TSG Hawks – No. 73
- Outfielder
- Born: February 23, 1999 (age 27) New Taipei City, Taiwan
- Bats: LeftThrows: Left

CPBL debut
- April 3, 2024, for the TSG Hawks

CPBL statistics (through 2025 season)
- Batting average: .184
- Home runs: 1
- Runs batted in: 8
- Stats at Baseball Reference

Teams
- TSG Hawks (2024–present);

= Yeh Pao-ti =

Taiwanese baseball player (born 1999)

Yeh Pao-ti (Chinese: 葉保弟; born February 23, 1999) is a Taiwanese professional baseball outfielder for the TSG Hawks of the Chinese Professional Baseball League (CPBL).

== Career ==

=== TSG Hawks ===
After graduating from I-Shou University, Yeh signed a contract with the TSG Hawks to become their independent training player in late 2022. On May 13, 2023, Yeh was recognized by the team and became an official player.

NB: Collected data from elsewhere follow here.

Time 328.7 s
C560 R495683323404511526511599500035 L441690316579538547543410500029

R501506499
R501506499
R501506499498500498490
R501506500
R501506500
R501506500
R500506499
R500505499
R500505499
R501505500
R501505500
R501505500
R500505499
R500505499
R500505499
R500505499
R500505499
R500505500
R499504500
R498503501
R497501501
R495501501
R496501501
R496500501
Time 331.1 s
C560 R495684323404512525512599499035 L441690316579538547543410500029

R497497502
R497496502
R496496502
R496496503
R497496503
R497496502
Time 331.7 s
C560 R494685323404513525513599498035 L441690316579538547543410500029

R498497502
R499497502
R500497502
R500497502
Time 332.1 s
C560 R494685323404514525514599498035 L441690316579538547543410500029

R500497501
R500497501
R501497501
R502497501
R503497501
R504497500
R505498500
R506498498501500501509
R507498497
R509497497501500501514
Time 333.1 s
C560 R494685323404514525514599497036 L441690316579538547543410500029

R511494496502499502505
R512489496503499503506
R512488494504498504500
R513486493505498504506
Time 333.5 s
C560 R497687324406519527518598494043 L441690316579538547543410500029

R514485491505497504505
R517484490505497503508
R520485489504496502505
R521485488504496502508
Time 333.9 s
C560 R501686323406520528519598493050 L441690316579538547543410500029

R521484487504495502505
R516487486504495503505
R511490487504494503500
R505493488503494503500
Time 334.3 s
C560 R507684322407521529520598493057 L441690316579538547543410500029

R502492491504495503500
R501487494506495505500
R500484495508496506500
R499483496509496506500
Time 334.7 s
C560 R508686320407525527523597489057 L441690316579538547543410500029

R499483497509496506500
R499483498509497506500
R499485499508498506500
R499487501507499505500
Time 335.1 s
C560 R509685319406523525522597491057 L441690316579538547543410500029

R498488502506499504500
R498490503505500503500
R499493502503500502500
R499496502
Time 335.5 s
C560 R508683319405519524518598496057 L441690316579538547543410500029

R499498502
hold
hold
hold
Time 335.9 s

In his first professional season in the minor leagues of the CPBL, Yeh had a .273 batting average, 8 stolen bases, 45 runs batted in, and 1 home run across 76 games.

On March 29, 2024, the TSG Hawks' YouTube channel posted a video that featured cheerleader Zhao Yi-li and Yeh dancing along to Yeh's support song. The video quickly gained 200 thousand views in one month which lead to Yeh being one of the fan favorites on the Hawks.

On June 12, 2024, the CPBL announced the rosters for All-Star Game, in which Yeh was included.

On October 5, 2025, Yeh hit his first career home run off Lin Kai-Wei of the Wei Chuan Dragons in a 4–3 win for the Hawks.